A group of scientists from Ben-Gurion University in the Negev (Israel) is studying how to transmit information from isolated computers (airgap). They have already developed blinking data transfer methods. HDD LED, marshurizer or keyboardselectromagnetic radiation from the USB bus and from GPU cardsounds GPU cooler and magnetic head HDD, across thermal radiation and audio speakers (inaudible range) on changing PC power consumption and display brightness. It turns out that the list is not limited to this.
April 13, 2020, scientists published a description of a new attack AiR-ViBeR with exfiltration of data through fan vibration. The transmission speed is lower than in other methods: only 0.5 bits per second with the cover of the system unit closed.
A team of researchers led by Mordechai Guri (Mordechai Guri) studied the vibrations that create the fans in the system unit.
Vibration Source – imbalancewhen the center of mass does not coincide with the geometric center of rotation
Researchers have developed a data transfer protocol based on a change in the speed of rotation of the rotator – and, therefore, vibration. The method is code-named AiR-ViBeR.
Isolated systems in local networks without access to the Internet are often used in state or corporate networks to store sensitive data. Guri’s research does not examine ways of compromising and introducing malware into these ultra-secure systems, but instead focuses on innovative ways of transmitting information in ways that firewalls and security systems are not designed for.
A malicious code entered in the victim’s system controls the speed of the fan.
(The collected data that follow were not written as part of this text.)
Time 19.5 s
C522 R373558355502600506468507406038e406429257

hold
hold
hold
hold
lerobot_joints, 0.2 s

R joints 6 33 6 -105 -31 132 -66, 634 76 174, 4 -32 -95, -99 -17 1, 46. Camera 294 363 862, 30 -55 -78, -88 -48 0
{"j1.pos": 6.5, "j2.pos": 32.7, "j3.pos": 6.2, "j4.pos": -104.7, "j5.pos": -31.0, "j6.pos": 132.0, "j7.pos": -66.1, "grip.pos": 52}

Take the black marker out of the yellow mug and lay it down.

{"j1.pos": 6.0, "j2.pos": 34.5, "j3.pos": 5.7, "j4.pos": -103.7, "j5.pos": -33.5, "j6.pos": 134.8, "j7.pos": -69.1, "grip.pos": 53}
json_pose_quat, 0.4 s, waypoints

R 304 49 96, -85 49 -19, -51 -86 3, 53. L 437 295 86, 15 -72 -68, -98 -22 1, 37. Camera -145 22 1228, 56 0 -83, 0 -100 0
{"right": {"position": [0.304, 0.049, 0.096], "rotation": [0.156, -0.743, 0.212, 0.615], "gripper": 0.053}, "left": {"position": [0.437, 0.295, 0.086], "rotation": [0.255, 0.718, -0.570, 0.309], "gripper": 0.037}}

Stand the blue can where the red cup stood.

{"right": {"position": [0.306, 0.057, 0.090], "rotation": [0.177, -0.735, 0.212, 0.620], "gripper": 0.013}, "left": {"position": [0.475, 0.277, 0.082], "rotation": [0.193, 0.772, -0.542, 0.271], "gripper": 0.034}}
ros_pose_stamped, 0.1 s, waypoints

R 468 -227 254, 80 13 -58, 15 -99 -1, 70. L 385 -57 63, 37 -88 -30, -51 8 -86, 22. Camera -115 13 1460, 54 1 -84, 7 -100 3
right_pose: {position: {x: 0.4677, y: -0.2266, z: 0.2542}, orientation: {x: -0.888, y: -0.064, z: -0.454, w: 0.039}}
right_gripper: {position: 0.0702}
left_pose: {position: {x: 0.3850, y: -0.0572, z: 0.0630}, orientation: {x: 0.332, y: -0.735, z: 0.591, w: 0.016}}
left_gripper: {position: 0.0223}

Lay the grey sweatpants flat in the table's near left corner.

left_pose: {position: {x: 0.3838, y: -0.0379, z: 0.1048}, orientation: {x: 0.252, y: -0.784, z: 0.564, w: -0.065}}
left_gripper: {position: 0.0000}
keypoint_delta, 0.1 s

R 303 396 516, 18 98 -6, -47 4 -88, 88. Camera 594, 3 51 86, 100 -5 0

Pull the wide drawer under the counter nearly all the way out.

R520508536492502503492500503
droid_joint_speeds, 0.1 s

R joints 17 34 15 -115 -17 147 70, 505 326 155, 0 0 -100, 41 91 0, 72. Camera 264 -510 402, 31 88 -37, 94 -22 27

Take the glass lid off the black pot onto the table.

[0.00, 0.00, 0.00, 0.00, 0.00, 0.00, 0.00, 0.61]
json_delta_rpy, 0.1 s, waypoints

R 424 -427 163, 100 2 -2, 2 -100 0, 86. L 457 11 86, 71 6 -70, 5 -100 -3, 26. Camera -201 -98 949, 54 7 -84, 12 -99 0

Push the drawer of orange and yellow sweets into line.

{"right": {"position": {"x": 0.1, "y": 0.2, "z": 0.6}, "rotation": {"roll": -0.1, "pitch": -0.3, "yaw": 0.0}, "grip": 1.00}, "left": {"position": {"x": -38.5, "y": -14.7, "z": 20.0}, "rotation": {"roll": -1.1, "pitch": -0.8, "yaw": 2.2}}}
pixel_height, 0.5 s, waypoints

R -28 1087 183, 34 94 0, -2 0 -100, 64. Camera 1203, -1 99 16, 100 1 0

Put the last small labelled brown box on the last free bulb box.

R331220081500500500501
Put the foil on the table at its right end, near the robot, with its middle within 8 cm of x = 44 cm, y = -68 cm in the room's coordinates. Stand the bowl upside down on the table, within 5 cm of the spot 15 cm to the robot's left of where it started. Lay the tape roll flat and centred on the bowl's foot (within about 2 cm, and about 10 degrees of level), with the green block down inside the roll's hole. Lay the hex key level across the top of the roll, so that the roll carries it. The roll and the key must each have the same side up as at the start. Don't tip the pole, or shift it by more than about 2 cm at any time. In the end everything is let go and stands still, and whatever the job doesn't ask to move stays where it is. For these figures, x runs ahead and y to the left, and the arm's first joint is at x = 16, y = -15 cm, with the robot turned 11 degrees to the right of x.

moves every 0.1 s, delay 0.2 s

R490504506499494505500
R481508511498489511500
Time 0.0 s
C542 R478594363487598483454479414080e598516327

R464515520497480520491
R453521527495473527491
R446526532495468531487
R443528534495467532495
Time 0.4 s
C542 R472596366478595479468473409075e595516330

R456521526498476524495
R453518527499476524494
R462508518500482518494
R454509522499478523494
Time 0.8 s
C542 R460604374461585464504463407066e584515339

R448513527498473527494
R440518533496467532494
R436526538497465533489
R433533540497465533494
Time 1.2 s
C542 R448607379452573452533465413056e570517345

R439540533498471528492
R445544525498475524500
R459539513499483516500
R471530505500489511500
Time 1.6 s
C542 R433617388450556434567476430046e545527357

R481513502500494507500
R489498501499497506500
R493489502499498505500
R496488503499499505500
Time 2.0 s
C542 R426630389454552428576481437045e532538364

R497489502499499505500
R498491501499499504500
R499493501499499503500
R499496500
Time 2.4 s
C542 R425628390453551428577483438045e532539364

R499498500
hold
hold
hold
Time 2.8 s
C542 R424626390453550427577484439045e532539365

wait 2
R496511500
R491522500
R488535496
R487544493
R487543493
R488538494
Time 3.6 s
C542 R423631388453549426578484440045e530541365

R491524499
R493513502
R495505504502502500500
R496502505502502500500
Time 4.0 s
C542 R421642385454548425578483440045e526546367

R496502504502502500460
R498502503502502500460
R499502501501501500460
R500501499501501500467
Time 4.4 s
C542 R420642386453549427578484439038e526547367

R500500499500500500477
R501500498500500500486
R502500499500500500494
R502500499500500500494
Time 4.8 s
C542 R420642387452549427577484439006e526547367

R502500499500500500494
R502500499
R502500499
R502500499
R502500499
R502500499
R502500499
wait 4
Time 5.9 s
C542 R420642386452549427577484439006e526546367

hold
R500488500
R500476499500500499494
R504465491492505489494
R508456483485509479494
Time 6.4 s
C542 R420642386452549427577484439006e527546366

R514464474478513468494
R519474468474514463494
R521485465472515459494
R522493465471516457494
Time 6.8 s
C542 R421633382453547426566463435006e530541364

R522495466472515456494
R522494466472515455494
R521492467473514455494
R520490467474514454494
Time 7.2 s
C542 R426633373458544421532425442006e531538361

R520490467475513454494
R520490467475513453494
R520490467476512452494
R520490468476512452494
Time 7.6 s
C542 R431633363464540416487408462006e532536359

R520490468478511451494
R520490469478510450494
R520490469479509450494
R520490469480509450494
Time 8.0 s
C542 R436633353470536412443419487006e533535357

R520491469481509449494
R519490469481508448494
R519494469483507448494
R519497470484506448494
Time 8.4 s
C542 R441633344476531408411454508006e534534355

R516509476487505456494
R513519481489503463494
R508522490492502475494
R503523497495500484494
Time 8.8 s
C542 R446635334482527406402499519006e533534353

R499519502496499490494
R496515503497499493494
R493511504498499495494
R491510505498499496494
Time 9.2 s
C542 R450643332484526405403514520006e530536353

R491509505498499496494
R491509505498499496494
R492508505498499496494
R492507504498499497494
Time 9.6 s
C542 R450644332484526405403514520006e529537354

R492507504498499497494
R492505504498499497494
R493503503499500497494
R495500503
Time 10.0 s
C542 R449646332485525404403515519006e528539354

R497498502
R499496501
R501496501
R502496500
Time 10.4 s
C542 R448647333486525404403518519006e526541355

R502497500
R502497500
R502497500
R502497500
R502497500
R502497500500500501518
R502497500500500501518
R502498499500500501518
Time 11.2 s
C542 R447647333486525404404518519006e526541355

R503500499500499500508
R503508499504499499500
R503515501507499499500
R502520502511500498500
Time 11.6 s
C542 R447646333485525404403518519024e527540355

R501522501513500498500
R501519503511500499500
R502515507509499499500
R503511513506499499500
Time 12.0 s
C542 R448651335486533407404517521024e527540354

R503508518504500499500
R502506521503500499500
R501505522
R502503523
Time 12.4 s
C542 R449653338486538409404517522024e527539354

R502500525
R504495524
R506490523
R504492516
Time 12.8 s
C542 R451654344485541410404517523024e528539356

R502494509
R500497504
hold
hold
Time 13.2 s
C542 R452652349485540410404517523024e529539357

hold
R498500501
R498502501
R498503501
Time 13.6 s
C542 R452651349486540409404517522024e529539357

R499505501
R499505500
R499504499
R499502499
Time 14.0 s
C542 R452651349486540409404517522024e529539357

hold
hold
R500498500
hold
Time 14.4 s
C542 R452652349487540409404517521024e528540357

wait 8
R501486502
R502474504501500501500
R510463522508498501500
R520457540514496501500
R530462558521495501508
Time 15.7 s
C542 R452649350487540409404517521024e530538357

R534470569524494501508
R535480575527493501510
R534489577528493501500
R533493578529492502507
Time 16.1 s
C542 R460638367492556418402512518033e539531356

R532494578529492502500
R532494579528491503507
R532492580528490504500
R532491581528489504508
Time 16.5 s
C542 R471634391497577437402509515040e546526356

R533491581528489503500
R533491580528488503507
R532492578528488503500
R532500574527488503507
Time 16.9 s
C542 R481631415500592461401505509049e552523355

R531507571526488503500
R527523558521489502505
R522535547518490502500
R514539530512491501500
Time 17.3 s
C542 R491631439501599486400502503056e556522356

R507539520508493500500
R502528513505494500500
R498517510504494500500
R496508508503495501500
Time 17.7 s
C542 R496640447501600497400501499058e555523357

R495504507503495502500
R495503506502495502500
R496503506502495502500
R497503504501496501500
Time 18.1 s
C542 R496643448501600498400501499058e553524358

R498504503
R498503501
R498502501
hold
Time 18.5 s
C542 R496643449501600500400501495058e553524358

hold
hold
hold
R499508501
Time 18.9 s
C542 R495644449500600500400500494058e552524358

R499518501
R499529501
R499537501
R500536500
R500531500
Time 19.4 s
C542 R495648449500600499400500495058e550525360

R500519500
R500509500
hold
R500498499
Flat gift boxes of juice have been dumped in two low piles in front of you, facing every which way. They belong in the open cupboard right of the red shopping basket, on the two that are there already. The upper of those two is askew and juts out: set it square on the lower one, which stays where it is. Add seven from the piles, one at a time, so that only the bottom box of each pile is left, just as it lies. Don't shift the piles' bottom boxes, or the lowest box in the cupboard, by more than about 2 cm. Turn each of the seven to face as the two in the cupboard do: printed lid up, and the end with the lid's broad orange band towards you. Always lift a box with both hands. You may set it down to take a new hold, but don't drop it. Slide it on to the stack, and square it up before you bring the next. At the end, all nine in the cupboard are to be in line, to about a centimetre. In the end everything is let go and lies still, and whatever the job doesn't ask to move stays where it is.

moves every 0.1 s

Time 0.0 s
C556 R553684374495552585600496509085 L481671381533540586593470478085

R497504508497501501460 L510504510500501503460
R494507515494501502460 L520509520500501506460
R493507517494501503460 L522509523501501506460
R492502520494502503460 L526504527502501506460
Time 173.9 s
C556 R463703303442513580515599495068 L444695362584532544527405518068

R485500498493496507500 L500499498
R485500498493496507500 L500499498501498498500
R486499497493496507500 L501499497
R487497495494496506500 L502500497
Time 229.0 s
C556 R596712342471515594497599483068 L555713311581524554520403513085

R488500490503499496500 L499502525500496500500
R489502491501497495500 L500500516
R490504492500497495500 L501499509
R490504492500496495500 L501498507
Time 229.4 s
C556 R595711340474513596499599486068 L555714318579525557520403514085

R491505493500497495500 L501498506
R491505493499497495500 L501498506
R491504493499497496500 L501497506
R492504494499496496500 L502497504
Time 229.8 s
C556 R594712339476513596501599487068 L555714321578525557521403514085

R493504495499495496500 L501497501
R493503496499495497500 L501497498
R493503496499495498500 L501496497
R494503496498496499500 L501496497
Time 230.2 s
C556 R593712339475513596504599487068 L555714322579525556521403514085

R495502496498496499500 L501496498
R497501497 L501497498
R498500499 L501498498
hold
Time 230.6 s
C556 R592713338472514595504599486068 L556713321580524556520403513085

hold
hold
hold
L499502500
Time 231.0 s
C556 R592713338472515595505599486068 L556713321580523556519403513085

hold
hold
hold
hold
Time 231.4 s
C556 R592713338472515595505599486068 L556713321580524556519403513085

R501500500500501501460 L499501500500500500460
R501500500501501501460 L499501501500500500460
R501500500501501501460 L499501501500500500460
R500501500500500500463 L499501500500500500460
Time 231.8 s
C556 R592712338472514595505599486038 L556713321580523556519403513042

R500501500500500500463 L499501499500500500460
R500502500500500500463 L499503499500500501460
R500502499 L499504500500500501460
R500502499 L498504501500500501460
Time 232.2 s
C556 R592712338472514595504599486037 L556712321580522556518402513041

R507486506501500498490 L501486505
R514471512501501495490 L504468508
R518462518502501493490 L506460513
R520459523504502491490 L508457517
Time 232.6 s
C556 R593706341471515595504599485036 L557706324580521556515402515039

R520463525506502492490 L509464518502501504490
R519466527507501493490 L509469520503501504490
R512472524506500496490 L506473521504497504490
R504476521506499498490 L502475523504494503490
In this particular experiment, the FAN CONTROL pin from the motherboard was connected to the GPIO12 pin on the Raspberry Pi 3, and the Python modulated the signal by changing the fan speed.
The signal is received by the accelerometer of the smartphone, which lies at a distance of about a meter from the computer.
The demodulation algorithm is given below.
Here, a potential attacker has two options: he can either place his smartphone near an infected computer, or infect the smartphones of employees who work with this computer. Accelerometer sensors in modern smartphones are available to any application without requiring user permission, which simplifies the attack, the researchers write.
The AiR-ViBeR application on a smartphone received a secret word from a computer through table vibrations
Although the AiR-ViBeR attack can be considered theoretically possible, it is highly unlikely that it will be used in real life. The transfer speed is too low, and attackers will better resort to any other method of removing information from an isolated computer.
The ratio of signal to noise in different positions of the receiving device relative to the signal source (positions are shown in the photo above)
However, administrators of secret systems should keep in mind the theoretical possibility of transferring data through a computer fan.